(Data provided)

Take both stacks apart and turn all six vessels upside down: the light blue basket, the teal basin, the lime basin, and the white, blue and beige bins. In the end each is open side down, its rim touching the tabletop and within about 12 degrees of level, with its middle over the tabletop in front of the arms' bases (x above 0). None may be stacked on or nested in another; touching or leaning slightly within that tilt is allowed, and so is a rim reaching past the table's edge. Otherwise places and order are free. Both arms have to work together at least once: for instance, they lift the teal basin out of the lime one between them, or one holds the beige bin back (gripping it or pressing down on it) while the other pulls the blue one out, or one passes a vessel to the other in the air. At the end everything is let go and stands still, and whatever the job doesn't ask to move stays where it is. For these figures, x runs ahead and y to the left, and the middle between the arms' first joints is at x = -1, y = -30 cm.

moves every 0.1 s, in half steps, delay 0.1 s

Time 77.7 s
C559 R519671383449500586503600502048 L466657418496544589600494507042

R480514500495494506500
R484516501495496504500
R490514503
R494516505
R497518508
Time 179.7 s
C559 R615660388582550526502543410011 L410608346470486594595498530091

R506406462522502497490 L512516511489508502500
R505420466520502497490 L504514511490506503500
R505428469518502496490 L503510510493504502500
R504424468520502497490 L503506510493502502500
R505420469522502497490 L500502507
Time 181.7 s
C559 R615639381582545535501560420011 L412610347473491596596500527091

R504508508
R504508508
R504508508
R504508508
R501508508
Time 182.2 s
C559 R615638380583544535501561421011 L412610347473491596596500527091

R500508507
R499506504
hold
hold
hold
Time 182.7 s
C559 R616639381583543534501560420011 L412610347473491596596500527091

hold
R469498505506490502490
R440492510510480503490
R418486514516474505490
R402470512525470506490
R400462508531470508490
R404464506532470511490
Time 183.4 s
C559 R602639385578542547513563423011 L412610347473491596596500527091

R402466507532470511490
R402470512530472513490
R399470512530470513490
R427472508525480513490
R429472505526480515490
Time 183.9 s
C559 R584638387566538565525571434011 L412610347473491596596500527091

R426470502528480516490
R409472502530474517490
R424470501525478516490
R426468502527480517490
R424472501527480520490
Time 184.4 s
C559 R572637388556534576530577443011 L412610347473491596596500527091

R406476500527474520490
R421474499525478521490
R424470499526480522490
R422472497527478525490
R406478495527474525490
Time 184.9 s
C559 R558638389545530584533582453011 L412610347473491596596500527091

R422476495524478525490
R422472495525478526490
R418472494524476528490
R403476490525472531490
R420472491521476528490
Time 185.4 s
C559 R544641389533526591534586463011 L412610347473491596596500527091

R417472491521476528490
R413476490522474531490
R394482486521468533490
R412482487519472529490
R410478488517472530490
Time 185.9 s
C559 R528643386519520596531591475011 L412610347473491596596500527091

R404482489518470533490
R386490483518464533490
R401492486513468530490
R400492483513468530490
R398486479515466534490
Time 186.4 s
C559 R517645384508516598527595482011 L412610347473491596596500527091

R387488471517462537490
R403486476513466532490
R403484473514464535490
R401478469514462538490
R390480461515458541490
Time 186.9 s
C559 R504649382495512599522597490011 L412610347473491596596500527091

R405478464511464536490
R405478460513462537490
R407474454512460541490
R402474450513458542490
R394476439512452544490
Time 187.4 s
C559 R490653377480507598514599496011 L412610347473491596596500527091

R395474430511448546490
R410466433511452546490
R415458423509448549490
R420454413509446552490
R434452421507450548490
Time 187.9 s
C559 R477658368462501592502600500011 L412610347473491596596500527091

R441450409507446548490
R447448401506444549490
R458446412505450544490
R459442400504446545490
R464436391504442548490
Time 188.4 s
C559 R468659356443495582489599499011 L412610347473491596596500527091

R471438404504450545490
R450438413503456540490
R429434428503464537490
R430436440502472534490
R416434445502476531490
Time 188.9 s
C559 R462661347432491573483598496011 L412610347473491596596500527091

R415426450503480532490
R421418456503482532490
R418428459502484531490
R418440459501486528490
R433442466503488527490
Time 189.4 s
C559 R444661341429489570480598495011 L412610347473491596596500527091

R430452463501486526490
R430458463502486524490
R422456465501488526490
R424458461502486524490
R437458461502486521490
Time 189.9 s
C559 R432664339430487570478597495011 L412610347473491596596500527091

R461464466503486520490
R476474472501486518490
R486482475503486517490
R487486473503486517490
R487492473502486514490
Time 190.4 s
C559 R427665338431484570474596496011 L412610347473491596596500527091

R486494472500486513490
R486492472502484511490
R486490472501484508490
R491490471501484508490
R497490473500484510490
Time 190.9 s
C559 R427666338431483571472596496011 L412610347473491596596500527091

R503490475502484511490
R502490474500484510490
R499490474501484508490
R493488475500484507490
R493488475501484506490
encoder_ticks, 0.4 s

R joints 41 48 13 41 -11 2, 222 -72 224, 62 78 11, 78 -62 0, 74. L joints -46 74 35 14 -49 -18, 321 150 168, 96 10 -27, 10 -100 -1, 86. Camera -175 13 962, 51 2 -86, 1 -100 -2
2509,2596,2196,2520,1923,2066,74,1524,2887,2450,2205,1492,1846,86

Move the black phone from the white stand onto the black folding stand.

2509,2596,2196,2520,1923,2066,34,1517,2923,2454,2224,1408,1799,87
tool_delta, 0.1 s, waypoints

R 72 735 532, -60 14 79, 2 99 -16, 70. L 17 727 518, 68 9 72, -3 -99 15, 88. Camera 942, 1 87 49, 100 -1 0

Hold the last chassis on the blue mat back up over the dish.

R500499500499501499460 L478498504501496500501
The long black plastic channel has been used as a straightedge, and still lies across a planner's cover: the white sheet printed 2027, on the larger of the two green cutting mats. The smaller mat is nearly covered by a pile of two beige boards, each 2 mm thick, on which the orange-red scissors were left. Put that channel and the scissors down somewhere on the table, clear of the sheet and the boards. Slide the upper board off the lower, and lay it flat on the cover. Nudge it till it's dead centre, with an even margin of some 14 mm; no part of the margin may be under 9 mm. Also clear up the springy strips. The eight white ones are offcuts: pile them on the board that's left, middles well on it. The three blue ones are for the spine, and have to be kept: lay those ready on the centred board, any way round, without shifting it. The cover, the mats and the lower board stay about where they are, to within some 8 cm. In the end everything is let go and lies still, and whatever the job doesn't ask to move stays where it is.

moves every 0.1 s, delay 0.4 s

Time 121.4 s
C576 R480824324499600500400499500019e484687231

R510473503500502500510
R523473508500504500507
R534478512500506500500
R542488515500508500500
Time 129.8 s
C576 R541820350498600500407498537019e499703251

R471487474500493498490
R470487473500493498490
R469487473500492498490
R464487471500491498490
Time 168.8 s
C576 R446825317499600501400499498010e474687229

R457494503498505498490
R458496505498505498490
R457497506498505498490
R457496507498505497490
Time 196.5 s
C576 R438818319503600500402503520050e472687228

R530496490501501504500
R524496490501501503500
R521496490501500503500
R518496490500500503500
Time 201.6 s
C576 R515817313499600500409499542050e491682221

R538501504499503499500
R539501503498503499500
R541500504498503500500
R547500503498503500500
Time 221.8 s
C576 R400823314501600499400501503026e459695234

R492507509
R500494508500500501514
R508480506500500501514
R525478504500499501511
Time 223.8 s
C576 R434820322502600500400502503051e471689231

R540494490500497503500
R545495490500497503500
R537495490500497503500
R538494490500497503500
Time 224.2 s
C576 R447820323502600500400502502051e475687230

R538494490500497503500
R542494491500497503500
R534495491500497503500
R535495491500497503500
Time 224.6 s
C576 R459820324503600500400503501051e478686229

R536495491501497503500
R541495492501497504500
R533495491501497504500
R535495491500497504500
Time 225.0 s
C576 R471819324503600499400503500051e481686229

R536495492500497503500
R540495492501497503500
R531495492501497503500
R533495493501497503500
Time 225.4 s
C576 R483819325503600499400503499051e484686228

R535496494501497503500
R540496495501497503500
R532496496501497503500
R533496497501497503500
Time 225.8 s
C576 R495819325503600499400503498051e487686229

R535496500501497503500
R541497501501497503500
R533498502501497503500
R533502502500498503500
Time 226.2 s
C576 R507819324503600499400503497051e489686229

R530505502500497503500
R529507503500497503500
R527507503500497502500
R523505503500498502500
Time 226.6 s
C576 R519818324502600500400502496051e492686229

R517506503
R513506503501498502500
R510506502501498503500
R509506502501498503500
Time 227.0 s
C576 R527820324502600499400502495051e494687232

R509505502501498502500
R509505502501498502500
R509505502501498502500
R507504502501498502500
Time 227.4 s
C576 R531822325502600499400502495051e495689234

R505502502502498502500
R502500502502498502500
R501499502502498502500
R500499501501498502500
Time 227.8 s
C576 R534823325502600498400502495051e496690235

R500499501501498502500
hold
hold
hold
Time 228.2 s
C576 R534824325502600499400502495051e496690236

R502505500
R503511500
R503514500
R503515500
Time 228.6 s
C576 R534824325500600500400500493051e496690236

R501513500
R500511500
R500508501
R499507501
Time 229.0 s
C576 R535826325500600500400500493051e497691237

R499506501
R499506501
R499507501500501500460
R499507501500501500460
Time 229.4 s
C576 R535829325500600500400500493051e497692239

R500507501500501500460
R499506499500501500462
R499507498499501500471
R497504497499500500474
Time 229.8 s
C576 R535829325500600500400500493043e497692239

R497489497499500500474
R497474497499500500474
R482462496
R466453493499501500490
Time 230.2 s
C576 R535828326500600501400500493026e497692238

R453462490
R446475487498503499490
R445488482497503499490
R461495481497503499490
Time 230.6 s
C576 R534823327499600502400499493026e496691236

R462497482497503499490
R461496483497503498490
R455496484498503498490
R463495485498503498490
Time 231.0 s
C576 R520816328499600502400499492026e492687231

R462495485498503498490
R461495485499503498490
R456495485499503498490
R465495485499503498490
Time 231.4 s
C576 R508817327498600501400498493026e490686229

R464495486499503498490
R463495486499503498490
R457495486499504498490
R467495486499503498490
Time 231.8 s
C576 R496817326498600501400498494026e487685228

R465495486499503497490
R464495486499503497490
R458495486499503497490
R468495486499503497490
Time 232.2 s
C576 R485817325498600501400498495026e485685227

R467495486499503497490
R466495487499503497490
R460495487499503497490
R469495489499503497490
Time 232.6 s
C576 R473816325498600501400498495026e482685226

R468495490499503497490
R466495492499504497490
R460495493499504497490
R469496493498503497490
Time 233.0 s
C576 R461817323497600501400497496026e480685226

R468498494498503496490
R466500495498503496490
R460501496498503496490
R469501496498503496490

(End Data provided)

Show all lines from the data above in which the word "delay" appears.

moves every 0.1 s, in half steps, delay 0.1 s
moves every 0.1 s, delay 0.4 s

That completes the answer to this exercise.